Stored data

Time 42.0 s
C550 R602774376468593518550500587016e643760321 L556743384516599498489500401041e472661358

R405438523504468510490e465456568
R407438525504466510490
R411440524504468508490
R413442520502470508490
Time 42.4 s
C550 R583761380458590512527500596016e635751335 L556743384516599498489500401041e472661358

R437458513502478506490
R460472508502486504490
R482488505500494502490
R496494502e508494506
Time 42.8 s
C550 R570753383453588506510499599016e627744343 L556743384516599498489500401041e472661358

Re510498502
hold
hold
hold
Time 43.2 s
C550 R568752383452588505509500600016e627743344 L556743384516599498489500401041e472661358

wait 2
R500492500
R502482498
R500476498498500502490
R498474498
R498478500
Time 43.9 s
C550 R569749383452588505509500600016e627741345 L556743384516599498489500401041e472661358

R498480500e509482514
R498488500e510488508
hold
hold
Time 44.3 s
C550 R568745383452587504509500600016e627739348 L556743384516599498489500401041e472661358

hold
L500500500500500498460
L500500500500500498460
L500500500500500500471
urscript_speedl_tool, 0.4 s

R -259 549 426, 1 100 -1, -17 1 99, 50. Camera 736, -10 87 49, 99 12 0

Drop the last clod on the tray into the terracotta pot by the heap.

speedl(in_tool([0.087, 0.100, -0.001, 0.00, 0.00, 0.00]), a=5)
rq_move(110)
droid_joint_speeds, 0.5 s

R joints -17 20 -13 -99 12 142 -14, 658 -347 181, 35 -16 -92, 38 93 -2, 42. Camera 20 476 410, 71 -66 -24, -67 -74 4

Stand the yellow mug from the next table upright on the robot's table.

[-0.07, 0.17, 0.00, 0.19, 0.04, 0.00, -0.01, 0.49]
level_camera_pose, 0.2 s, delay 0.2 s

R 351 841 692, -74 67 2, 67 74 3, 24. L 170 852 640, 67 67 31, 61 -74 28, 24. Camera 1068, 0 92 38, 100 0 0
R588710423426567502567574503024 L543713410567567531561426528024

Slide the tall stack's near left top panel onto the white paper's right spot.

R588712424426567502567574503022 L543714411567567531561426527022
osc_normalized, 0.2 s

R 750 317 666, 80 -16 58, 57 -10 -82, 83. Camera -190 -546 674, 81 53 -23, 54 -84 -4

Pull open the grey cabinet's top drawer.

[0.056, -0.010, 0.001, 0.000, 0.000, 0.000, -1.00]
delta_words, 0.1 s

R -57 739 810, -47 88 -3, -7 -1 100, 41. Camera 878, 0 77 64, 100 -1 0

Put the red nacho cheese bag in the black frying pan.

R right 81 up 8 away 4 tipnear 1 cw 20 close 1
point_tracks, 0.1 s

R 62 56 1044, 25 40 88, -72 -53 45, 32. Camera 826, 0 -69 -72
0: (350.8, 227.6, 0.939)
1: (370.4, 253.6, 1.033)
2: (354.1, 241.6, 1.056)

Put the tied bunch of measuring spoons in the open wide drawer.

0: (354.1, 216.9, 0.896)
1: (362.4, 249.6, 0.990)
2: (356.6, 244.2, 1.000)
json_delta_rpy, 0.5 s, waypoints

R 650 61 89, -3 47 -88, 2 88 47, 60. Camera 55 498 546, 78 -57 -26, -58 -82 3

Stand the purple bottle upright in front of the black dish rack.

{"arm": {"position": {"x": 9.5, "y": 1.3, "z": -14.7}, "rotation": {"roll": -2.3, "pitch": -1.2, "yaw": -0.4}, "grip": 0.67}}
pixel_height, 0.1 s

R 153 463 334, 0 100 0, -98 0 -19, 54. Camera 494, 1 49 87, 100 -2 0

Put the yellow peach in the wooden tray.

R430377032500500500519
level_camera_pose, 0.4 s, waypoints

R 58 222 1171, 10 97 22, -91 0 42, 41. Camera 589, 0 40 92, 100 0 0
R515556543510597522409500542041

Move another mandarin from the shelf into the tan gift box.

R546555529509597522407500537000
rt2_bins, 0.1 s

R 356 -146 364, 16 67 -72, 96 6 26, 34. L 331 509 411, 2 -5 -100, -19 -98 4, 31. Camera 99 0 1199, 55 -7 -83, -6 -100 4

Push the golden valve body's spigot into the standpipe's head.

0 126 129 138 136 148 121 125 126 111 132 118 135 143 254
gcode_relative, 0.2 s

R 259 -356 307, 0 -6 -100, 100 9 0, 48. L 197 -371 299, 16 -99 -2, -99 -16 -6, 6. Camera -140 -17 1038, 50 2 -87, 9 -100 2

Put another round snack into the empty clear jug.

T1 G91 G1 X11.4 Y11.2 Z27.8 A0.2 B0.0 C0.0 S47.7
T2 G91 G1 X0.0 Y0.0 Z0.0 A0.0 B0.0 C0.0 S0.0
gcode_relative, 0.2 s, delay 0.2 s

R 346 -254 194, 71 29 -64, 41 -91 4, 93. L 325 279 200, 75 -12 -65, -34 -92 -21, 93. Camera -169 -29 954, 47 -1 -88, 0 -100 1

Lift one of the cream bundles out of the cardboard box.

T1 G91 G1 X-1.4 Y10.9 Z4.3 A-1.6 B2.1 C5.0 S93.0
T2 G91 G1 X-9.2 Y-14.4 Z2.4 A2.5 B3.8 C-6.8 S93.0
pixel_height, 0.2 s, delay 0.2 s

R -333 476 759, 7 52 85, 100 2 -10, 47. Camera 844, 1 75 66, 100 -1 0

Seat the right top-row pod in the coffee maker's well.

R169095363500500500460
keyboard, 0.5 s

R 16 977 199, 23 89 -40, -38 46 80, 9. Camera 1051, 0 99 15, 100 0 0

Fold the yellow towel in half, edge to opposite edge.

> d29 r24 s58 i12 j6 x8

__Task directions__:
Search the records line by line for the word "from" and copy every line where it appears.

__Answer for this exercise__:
Stand the yellow mug from the next table upright on the robot's table.
Move another mandarin from the shelf into the tan gift box.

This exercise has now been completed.